Consume some type of protein with every meal – Protein aids in muscle building & in turn when we create the addition of lean muscle tissue onto the body, we will essentially burn more calories, even while we are in resting states.  Choose eggs (even with the yolk!), nuts, cheese, yogurt (Greek yogurt is packed full with protein, w/ less sugar than other yogurts), lean meats, & protein shakes.

Choose a fruit or vegetable & add to meals & snacks – Vegetables and fruits are part of the carbohydrate family of preferred foods that you want to make part of your daily nutritional intake. Vegetables and fruits are low-carb, low-calorie and full of nutrients to keep you satisfied and on track with your macronutrient intake.

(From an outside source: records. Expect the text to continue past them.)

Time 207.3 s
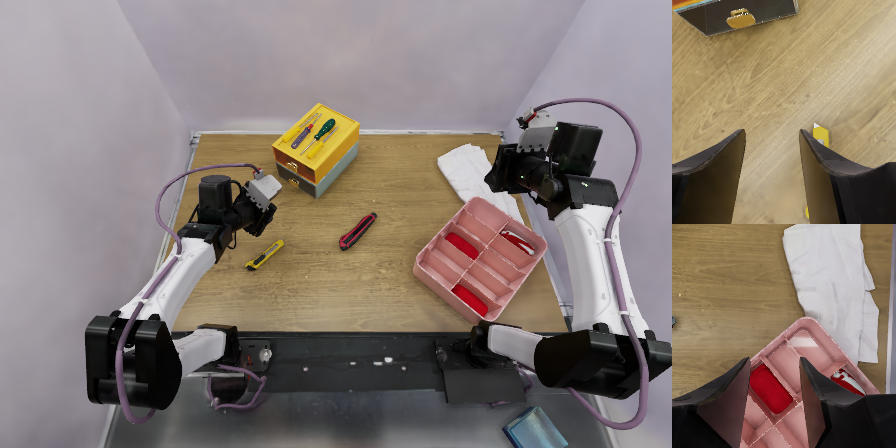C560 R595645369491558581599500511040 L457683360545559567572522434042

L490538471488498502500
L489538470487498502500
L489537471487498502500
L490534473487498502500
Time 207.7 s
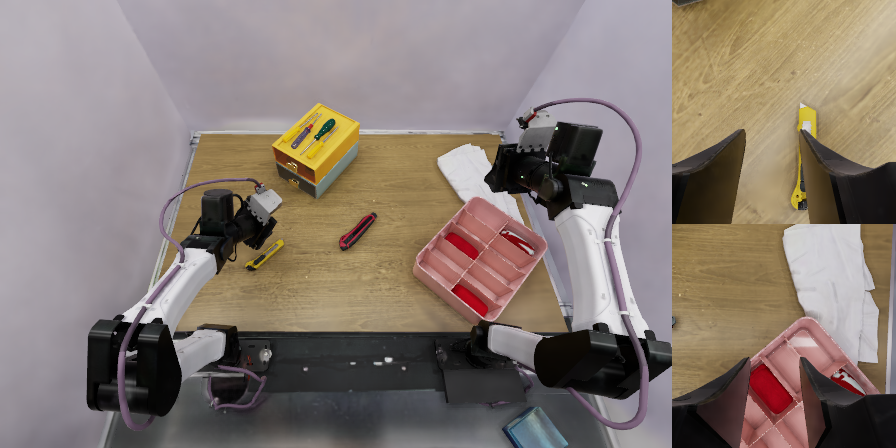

Enjoy healthy oils & fats! – FAT DOES NOT MAKE YOU FAT!!! In fact your body needs fat as energy to rid your body of unwanted fat tissue. Introduce olive oil, coconut oil, flaxseed oil, raw nuts and seeds, avocados and omega 3 fish oils to your dietary intake.

Substitute processed foods containing carbohydrates for whole-grain foods containing carbohydrates –  This means eliminating “white”, “refined”, “processed” foods and replacing with choices such as whole-grain corn, popcorn, whole oats, brown rice, whole rye, whole-grain barley, wild rice, buckwheat, cracked wheat, millet, quinoa and 100% whole wheat flour to your dietary intake. Reap the benefits of added micronutrients and soluble fibers

PS: Try EZEKIEL BREAD – 100% Sprouted Grains (added protein too).

SUGAR INFUSED BEVERAGES ARE A NO! NO! Get away from soda, even sucralose, aspartame infused diet soda, fruit juices or sports drinks, etc.

WATER. WATER. WATER.  In my experience based on earlier readings a beneficial target to reach for in daily water consumption is 1/2 your body weight in fluid ounces. Hypothetically speaking, If an individual weighed 200lbs, consuming 100oz of water per day would be an efficient amount of consumption. FYI: 1Gallon of Water = 128 fluid ounces. Drinking water will aid in body fat reduction and help facilitate the body’s normal everyday functions.

Choose a multi-vitamin & fish oil to supplement your daily dietary intake – Vitamins can help make sure you are getting your necessary micronutrient intake to help support everyday body functions. Fish oils can aid in joint care and in the prevention of many diseases.

TRACK YOUR FOOD INTAKE – Keep yourself accountable. When you cannot tangibly look at what you have ingested through the course of a day, it is very easy for your justification system to take over and make just about anything you choose “OKAY” to eat. Ex/”well I raked the leaves…so I can have this cupcake.” Eat it, Write It. Own it.

Nutritional Accountability = Nutritional Understanding = Nutritional Control.